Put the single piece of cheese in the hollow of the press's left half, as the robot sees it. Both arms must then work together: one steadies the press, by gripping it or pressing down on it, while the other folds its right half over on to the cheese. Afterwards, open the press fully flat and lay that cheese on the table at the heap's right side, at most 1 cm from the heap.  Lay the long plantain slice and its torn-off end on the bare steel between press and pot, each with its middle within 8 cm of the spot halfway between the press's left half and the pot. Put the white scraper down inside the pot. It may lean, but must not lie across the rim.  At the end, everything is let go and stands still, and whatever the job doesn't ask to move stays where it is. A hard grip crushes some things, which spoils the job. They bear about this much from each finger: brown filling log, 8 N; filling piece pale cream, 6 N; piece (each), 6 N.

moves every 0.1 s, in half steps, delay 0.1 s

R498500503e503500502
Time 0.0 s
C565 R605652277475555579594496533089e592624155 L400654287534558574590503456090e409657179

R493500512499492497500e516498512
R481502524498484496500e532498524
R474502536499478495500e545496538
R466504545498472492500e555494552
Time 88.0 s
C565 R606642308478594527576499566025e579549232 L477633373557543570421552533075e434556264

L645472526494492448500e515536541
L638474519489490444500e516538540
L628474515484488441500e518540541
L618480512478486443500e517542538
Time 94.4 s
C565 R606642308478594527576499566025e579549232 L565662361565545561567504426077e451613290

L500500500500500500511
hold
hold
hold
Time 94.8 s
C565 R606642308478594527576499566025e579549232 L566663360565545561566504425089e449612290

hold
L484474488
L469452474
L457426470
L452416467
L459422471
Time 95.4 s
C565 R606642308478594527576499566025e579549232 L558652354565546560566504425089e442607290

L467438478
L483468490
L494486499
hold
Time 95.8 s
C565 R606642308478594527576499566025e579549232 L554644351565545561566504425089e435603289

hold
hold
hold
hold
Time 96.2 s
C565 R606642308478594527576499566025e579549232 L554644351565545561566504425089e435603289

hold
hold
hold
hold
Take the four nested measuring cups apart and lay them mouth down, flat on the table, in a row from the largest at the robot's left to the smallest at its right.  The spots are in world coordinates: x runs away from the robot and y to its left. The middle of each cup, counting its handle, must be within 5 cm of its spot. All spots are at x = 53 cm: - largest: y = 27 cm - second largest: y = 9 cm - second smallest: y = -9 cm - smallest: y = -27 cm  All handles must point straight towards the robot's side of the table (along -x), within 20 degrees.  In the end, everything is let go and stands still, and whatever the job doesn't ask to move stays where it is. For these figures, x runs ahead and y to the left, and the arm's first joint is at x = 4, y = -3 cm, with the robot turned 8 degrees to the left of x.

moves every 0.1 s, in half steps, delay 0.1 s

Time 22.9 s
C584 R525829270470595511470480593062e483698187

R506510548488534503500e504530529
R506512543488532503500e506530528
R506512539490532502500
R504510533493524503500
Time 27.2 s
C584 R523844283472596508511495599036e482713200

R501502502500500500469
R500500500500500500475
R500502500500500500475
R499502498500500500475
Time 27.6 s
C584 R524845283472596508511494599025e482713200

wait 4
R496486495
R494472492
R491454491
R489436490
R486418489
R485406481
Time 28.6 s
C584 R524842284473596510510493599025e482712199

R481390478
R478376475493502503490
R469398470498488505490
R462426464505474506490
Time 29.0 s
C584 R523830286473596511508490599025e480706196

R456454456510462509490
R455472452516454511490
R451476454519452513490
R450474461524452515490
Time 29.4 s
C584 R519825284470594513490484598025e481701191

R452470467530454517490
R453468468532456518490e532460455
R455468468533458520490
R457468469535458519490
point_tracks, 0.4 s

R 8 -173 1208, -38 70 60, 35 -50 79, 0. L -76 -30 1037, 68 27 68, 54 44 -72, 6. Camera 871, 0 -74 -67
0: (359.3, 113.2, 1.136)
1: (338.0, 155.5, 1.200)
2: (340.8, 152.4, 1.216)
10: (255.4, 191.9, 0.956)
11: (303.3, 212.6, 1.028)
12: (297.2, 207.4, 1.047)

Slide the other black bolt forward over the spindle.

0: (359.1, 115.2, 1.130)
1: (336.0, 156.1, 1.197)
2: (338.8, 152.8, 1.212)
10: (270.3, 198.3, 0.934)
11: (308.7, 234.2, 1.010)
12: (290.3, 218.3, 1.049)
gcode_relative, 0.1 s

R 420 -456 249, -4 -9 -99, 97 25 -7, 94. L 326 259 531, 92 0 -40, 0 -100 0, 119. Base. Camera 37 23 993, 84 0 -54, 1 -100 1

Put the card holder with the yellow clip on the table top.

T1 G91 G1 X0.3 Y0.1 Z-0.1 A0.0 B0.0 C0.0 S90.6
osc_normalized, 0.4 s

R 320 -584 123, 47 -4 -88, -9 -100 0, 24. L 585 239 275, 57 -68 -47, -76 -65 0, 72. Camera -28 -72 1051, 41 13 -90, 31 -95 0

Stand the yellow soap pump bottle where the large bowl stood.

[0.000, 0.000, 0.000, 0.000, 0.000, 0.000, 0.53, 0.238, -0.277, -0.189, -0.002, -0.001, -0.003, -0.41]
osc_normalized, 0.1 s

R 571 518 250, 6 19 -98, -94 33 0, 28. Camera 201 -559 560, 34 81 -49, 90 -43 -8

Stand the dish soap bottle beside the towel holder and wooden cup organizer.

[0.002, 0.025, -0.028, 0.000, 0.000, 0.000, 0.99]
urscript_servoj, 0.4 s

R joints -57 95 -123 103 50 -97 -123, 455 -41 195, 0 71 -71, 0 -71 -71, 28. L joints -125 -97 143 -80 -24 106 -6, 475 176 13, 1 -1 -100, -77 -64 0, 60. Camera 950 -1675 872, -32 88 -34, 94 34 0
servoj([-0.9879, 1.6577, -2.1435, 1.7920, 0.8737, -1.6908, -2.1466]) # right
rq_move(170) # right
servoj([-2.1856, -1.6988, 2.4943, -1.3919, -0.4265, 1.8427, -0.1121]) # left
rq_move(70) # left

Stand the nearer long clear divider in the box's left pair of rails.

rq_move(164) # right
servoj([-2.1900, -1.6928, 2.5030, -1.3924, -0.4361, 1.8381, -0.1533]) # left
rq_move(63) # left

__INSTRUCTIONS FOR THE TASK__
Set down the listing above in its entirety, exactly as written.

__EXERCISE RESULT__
Put the single piece of cheese in the hollow of the press's left half, as the robot sees it. Both arms must then work together: one steadies the press, by gripping it or pressing down on it, while the other folds its right half over on to the cheese. Afterwards, open the press fully flat and lay that cheese on the table at the heap's right side, at most 1 cm from the heap.  Lay the long plantain slice and its torn-off end on the bare steel between press and pot, each with its middle within 8 cm of the spot halfway between the press's left half and the pot. Put the white scraper down inside the pot. It may lean, but must not lie across the rim.  At the end, everything is let go and stands still, and whatever the job doesn't ask to move stays where it is. A hard grip crushes some things, which spoils the job. They bear about this much from each finger: brown filling log, 8 N; filling piece pale cream, 6 N; piece (each), 6 N.

moves every 0.1 s, in half steps, delay 0.1 s

R498500503e503500502
Time 0.0 s
C565 R605652277475555579594496533089e592624155 L400654287534558574590503456090e409657179

R493500512499492497500e516498512
R481502524498484496500e532498524
R474502536499478495500e545496538
R466504545498472492500e555494552
Time 88.0 s
C565 R606642308478594527576499566025e579549232 L477633373557543570421552533075e434556264

L645472526494492448500e515536541
L638474519489490444500e516538540
L628474515484488441500e518540541
L618480512478486443500e517542538
Time 94.4 s
C565 R606642308478594527576499566025e579549232 L565662361565545561567504426077e451613290

L500500500500500500511
hold
hold
hold
Time 94.8 s
C565 R606642308478594527576499566025e579549232 L566663360565545561566504425089e449612290

hold
L484474488
L469452474
L457426470
L452416467
L459422471
Time 95.4 s
C565 R606642308478594527576499566025e579549232 L558652354565546560566504425089e442607290

L467438478
L483468490
L494486499
hold
Time 95.8 s
C565 R606642308478594527576499566025e579549232 L554644351565545561566504425089e435603289

hold
hold
hold
hold
Time 96.2 s
C565 R606642308478594527576499566025e579549232 L554644351565545561566504425089e435603289

hold
hold
hold
hold
Take the four nested measuring cups apart and lay them mouth down, flat on the table, in a row from the largest at the robot's left to the smallest at its right.  The spots are in world coordinates: x runs away from the robot and y to its left. The middle of each cup, counting its handle, must be within 5 cm of its spot. All spots are at x = 53 cm: - largest: y = 27 cm - second largest: y = 9 cm - second smallest: y = -9 cm - smallest: y = -27 cm  All handles must point straight towards the robot's side of the table (along -x), within 20 degrees.  In the end, everything is let go and stands still, and whatever the job doesn't ask to move stays where it is. For these figures, x runs ahead and y to the left, and the arm's first joint is at x = 4, y = -3 cm, with the robot turned 8 degrees to the left of x.

moves every 0.1 s, in half steps, delay 0.1 s

Time 22.9 s
C584 R525829270470595511470480593062e483698187

R506510548488534503500e504530529
R506512543488532503500e506530528
R506512539490532502500
R504510533493524503500
Time 27.2 s
C584 R523844283472596508511495599036e482713200

R501502502500500500469
R500500500500500500475
R500502500500500500475
R499502498500500500475
Time 27.6 s
C584 R524845283472596508511494599025e482713200

wait 4
R496486495
R494472492
R491454491
R489436490
R486418489
R485406481
Time 28.6 s
C584 R524842284473596510510493599025e482712199

R481390478
R478376475493502503490
R469398470498488505490
R462426464505474506490
Time 29.0 s
C584 R523830286473596511508490599025e480706196

R456454456510462509490
R455472452516454511490
R451476454519452513490
R450474461524452515490
Time 29.4 s
C584 R519825284470594513490484598025e481701191

R452470467530454517490
R453468468532456518490e532460455
R455468468533458520490
R457468469535458519490
point_tracks, 0.4 s

R 8 -173 1208, -38 70 60, 35 -50 79, 0. L -76 -30 1037, 68 27 68, 54 44 -72, 6. Camera 871, 0 -74 -67
0: (359.3, 113.2, 1.136)
1: (338.0, 155.5, 1.200)
2: (340.8, 152.4, 1.216)
10: (255.4, 191.9, 0.956)
11: (303.3, 212.6, 1.028)
12: (297.2, 207.4, 1.047)

Slide the other black bolt forward over the spindle.

0: (359.1, 115.2, 1.130)
1: (336.0, 156.1, 1.197)
2: (338.8, 152.8, 1.212)
10: (270.3, 198.3, 0.934)
11: (308.7, 234.2, 1.010)
12: (290.3, 218.3, 1.049)
gcode_relative, 0.1 s

R 420 -456 249, -4 -9 -99, 97 25 -7, 94. L 326 259 531, 92 0 -40, 0 -100 0, 119. Base. Camera 37 23 993, 84 0 -54, 1 -100 1

Put the card holder with the yellow clip on the table top.

T1 G91 G1 X0.3 Y0.1 Z-0.1 A0.0 B0.0 C0.0 S90.6
osc_normalized, 0.4 s

R 320 -584 123, 47 -4 -88, -9 -100 0, 24. L 585 239 275, 57 -68 -47, -76 -65 0, 72. Camera -28 -72 1051, 41 13 -90, 31 -95 0

Stand the yellow soap pump bottle where the large bowl stood.

[0.000, 0.000, 0.000, 0.000, 0.000, 0.000, 0.53, 0.238, -0.277, -0.189, -0.002, -0.001, -0.003, -0.41]
osc_normalized, 0.1 s

R 571 518 250, 6 19 -98, -94 33 0, 28. Camera 201 -559 560, 34 81 -49, 90 -43 -8

Stand the dish soap bottle beside the towel holder and wooden cup organizer.

[0.002, 0.025, -0.028, 0.000, 0.000, 0.000, 0.99]
urscript_servoj, 0.4 s

R joints -57 95 -123 103 50 -97 -123, 455 -41 195, 0 71 -71, 0 -71 -71, 28. L joints -125 -97 143 -80 -24 106 -6, 475 176 13, 1 -1 -100, -77 -64 0, 60. Camera 950 -1675 872, -32 88 -34, 94 34 0
servoj([-0.9879, 1.6577, -2.1435, 1.7920, 0.8737, -1.6908, -2.1466]) # right
rq_move(170) # right
servoj([-2.1856, -1.6988, 2.4943, -1.3919, -0.4265, 1.8427, -0.1121]) # left
rq_move(70) # left

Stand the nearer long clear divider in the box's left pair of rails.

rq_move(164) # right
servoj([-2.1900, -1.6928, 2.5030, -1.3924, -0.4361, 1.8381, -0.1533]) # left
rq_move(63) # left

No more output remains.